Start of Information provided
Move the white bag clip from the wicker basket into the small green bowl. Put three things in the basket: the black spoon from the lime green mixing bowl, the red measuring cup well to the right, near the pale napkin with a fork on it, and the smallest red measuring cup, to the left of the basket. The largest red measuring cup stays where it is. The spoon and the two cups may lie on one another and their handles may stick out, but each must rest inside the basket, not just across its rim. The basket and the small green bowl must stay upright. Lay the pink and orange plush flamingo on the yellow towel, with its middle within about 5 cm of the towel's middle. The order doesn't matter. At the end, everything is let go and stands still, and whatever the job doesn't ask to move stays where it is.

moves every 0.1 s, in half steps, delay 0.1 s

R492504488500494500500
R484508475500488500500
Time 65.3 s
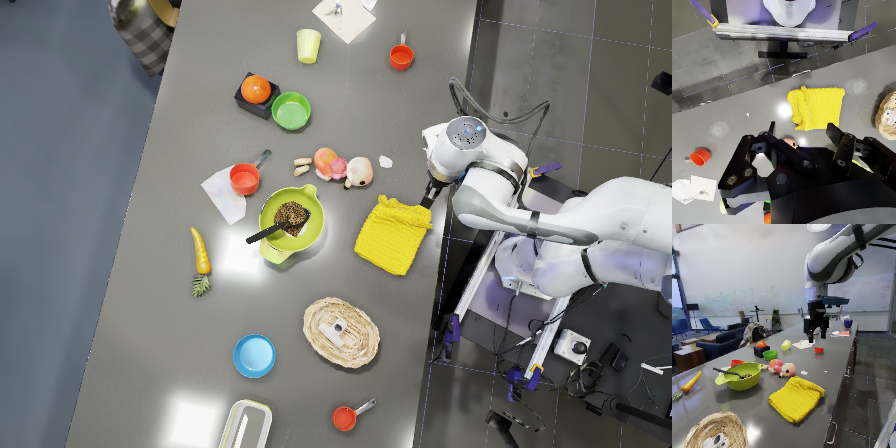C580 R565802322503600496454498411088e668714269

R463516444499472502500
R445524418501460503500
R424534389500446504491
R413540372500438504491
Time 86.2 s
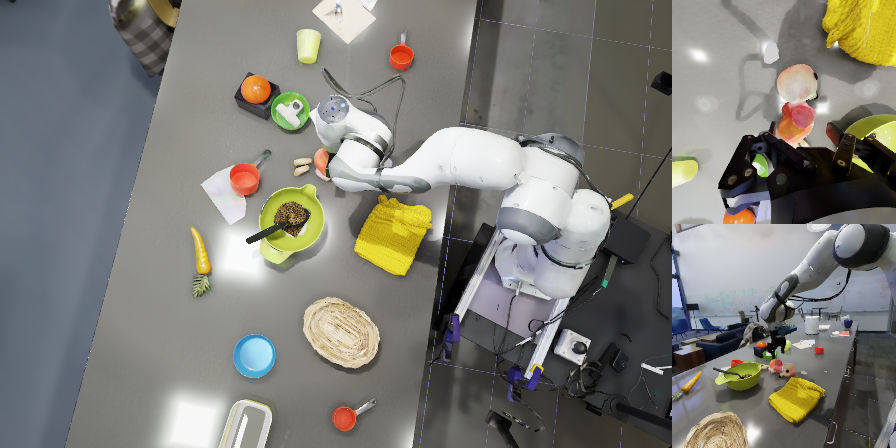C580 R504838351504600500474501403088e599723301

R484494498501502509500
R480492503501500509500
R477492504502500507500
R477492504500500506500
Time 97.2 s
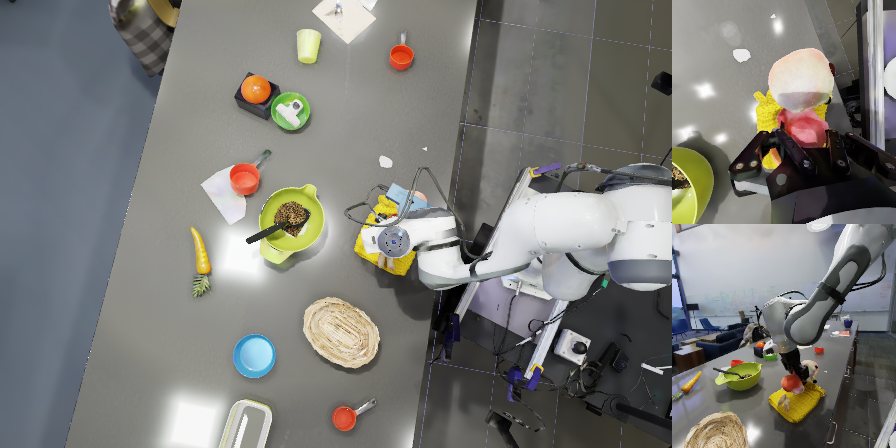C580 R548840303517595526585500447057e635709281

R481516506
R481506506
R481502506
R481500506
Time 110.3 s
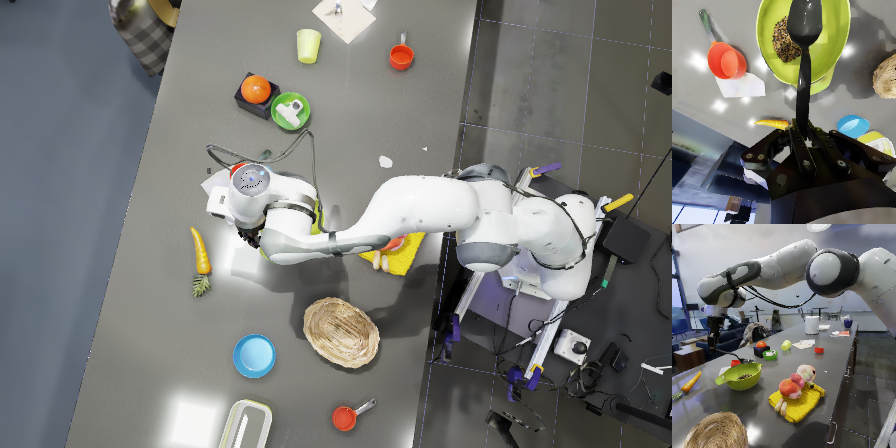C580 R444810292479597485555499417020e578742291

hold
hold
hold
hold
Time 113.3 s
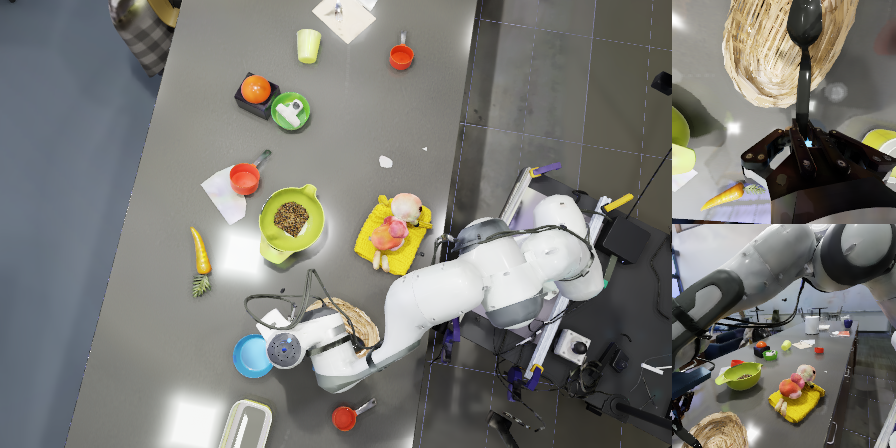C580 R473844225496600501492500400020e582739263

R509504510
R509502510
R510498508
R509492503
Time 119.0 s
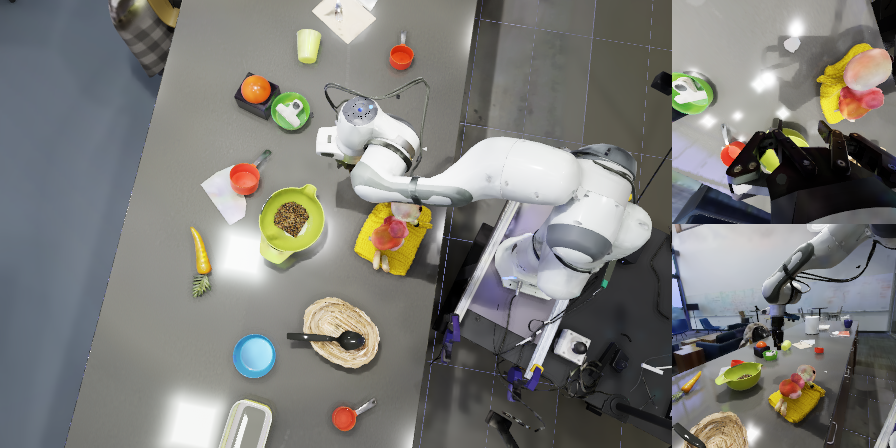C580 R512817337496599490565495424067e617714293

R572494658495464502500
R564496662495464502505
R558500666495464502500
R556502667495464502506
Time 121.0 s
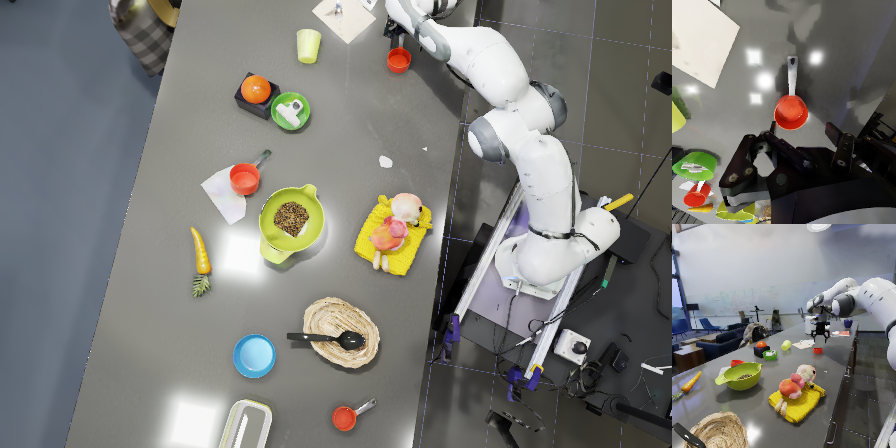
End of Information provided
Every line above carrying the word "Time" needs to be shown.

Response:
Time 65.3 s
Time 86.2 s
Time 97.2 s
Time 110.3 s
Time 113.3 s
Time 119.0 s
Time 121.0 s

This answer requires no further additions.